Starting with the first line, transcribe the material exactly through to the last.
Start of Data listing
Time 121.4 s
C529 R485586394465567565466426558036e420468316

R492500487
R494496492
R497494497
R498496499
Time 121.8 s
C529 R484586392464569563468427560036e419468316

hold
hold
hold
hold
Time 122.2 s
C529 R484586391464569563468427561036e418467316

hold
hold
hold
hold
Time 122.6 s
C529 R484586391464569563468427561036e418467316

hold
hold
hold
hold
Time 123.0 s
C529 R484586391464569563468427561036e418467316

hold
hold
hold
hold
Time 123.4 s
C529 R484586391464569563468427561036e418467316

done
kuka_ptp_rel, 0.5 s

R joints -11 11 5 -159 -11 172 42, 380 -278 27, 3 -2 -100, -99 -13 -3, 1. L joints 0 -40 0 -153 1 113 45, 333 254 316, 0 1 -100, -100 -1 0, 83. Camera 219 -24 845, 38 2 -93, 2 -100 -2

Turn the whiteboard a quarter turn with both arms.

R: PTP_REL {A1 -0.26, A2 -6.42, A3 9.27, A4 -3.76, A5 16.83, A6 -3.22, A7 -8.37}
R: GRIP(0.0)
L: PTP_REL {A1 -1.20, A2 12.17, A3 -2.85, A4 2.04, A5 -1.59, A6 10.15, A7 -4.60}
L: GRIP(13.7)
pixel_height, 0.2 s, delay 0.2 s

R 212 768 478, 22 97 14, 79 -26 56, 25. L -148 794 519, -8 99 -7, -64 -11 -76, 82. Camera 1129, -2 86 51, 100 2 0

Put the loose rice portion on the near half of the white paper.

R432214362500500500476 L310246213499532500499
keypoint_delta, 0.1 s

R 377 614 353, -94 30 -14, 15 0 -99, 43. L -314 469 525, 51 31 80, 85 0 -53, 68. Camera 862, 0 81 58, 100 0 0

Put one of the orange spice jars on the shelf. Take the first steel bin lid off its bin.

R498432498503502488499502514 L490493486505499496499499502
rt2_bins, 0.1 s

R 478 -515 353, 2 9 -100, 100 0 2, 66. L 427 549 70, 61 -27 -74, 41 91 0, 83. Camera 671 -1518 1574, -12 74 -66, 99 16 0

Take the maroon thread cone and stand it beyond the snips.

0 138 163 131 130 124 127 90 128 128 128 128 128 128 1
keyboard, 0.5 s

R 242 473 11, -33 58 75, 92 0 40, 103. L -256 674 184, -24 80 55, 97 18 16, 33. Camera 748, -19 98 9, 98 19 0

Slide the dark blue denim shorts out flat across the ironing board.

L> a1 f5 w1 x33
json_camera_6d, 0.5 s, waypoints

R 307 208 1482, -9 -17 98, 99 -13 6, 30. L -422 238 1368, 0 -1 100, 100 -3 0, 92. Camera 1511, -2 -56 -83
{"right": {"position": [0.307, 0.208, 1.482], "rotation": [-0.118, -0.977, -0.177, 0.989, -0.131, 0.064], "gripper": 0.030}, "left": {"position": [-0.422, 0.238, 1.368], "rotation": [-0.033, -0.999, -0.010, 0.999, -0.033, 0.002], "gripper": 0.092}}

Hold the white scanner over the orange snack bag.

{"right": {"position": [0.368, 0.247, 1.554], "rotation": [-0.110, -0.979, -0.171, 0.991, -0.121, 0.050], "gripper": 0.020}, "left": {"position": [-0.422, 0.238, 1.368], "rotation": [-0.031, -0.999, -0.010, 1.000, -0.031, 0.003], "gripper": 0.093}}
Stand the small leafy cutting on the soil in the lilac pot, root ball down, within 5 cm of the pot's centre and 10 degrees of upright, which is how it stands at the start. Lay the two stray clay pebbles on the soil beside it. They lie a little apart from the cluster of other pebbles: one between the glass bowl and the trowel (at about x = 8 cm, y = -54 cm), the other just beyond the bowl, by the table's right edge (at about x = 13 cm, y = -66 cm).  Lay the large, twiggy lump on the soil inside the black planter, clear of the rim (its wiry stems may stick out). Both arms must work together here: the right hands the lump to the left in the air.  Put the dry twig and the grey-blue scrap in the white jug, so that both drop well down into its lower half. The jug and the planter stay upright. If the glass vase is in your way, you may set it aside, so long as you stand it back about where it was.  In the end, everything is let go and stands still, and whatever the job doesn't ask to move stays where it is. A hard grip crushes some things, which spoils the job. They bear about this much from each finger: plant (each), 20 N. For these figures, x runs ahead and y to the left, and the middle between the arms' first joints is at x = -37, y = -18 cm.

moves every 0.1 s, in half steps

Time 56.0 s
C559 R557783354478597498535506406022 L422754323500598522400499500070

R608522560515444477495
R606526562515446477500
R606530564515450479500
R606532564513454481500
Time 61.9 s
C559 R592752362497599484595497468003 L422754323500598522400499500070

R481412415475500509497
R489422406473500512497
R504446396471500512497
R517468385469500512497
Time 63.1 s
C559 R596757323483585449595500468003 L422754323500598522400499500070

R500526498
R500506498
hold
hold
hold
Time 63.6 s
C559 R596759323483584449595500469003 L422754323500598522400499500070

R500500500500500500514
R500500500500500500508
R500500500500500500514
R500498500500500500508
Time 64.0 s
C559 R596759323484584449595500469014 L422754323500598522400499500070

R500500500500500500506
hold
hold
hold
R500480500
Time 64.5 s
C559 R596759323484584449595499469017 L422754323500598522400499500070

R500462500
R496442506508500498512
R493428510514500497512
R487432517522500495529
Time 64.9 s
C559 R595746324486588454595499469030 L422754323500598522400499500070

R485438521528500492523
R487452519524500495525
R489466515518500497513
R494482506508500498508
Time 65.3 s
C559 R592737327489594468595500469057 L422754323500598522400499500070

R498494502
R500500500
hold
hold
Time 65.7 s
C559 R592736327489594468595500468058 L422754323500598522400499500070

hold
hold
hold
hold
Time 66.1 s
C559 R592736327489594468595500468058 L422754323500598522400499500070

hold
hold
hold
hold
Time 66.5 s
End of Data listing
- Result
Time 121.4 s
C529 R485586394465567565466426558036e420468316

R492500487
R494496492
R497494497
R498496499
Time 121.8 s
C529 R484586392464569563468427560036e419468316

hold
hold
hold
hold
Time 122.2 s
C529 R484586391464569563468427561036e418467316

hold
hold
hold
hold
Time 122.6 s
C529 R484586391464569563468427561036e418467316

hold
hold
hold
hold
Time 123.0 s
C529 R484586391464569563468427561036e418467316

hold
hold
hold
hold
Time 123.4 s
C529 R484586391464569563468427561036e418467316

done
kuka_ptp_rel, 0.5 s

R joints -11 11 5 -159 -11 172 42, 380 -278 27, 3 -2 -100, -99 -13 -3, 1. L joints 0 -40 0 -153 1 113 45, 333 254 316, 0 1 -100, -100 -1 0, 83. Camera 219 -24 845, 38 2 -93, 2 -100 -2

Turn the whiteboard a quarter turn with both arms.

R: PTP_REL {A1 -0.26, A2 -6.42, A3 9.27, A4 -3.76, A5 16.83, A6 -3.22, A7 -8.37}
R: GRIP(0.0)
L: PTP_REL {A1 -1.20, A2 12.17, A3 -2.85, A4 2.04, A5 -1.59, A6 10.15, A7 -4.60}
L: GRIP(13.7)
pixel_height, 0.2 s, delay 0.2 s

R 212 768 478, 22 97 14, 79 -26 56, 25. L -148 794 519, -8 99 -7, -64 -11 -76, 82. Camera 1129, -2 86 51, 100 2 0

Put the loose rice portion on the near half of the white paper.

R432214362500500500476 L310246213499532500499
keypoint_delta, 0.1 s

R 377 614 353, -94 30 -14, 15 0 -99, 43. L -314 469 525, 51 31 80, 85 0 -53, 68. Camera 862, 0 81 58, 100 0 0

Put one of the orange spice jars on the shelf. Take the first steel bin lid off its bin.

R498432498503502488499502514 L490493486505499496499499502
rt2_bins, 0.1 s

R 478 -515 353, 2 9 -100, 100 0 2, 66. L 427 549 70, 61 -27 -74, 41 91 0, 83. Camera 671 -1518 1574, -12 74 -66, 99 16 0

Take the maroon thread cone and stand it beyond the snips.

0 138 163 131 130 124 127 90 128 128 128 128 128 128 1
keyboard, 0.5 s

R 242 473 11, -33 58 75, 92 0 40, 103. L -256 674 184, -24 80 55, 97 18 16, 33. Camera 748, -19 98 9, 98 19 0

Slide the dark blue denim shorts out flat across the ironing board.

L> a1 f5 w1 x33
json_camera_6d, 0.5 s, waypoints

R 307 208 1482, -9 -17 98, 99 -13 6, 30. L -422 238 1368, 0 -1 100, 100 -3 0, 92. Camera 1511, -2 -56 -83
{"right": {"position": [0.307, 0.208, 1.482], "rotation": [-0.118, -0.977, -0.177, 0.989, -0.131, 0.064], "gripper": 0.030}, "left": {"position": [-0.422, 0.238, 1.368], "rotation": [-0.033, -0.999, -0.010, 0.999, -0.033, 0.002], "gripper": 0.092}}

Hold the white scanner over the orange snack bag.

{"right": {"position": [0.368, 0.247, 1.554], "rotation": [-0.110, -0.979, -0.171, 0.991, -0.121, 0.050], "gripper": 0.020}, "left": {"position": [-0.422, 0.238, 1.368], "rotation": [-0.031, -0.999, -0.010, 1.000, -0.031, 0.003], "gripper": 0.093}}
Stand the small leafy cutting on the soil in the lilac pot, root ball down, within 5 cm of the pot's centre and 10 degrees of upright, which is how it stands at the start. Lay the two stray clay pebbles on the soil beside it. They lie a little apart from the cluster of other pebbles: one between the glass bowl and the trowel (at about x = 8 cm, y = -54 cm), the other just beyond the bowl, by the table's right edge (at about x = 13 cm, y = -66 cm).  Lay the large, twiggy lump on the soil inside the black planter, clear of the rim (its wiry stems may stick out). Both arms must work together here: the right hands the lump to the left in the air.  Put the dry twig and the grey-blue scrap in the white jug, so that both drop well down into its lower half. The jug and the planter stay upright. If the glass vase is in your way, you may set it aside, so long as you stand it back about where it was.  In the end, everything is let go and stands still, and whatever the job doesn't ask to move stays where it is. A hard grip crushes some things, which spoils the job. They bear about this much from each finger: plant (each), 20 N. For these figures, x runs ahead and y to the left, and the middle between the arms' first joints is at x = -37, y = -18 cm.

moves every 0.1 s, in half steps

Time 56.0 s
C559 R557783354478597498535506406022 L422754323500598522400499500070

R608522560515444477495
R606526562515446477500
R606530564515450479500
R606532564513454481500
Time 61.9 s
C559 R592752362497599484595497468003 L422754323500598522400499500070

R481412415475500509497
R489422406473500512497
R504446396471500512497
R517468385469500512497
Time 63.1 s
C559 R596757323483585449595500468003 L422754323500598522400499500070

R500526498
R500506498
hold
hold
hold
Time 63.6 s
C559 R596759323483584449595500469003 L422754323500598522400499500070

R500500500500500500514
R500500500500500500508
R500500500500500500514
R500498500500500500508
Time 64.0 s
C559 R596759323484584449595500469014 L422754323500598522400499500070

R500500500500500500506
hold
hold
hold
R500480500
Time 64.5 s
C559 R596759323484584449595499469017 L422754323500598522400499500070

R500462500
R496442506508500498512
R493428510514500497512
R487432517522500495529
Time 64.9 s
C559 R595746324486588454595499469030 L422754323500598522400499500070

R485438521528500492523
R487452519524500495525
R489466515518500497513
R494482506508500498508
Time 65.3 s
C559 R592737327489594468595500469057 L422754323500598522400499500070

R498494502
R500500500
hold
hold
Time 65.7 s
C559 R592736327489594468595500468058 L422754323500598522400499500070

hold
hold
hold
hold
Time 66.1 s
C559 R592736327489594468595500468058 L422754323500598522400499500070

hold
hold
hold
hold
Time 66.5 s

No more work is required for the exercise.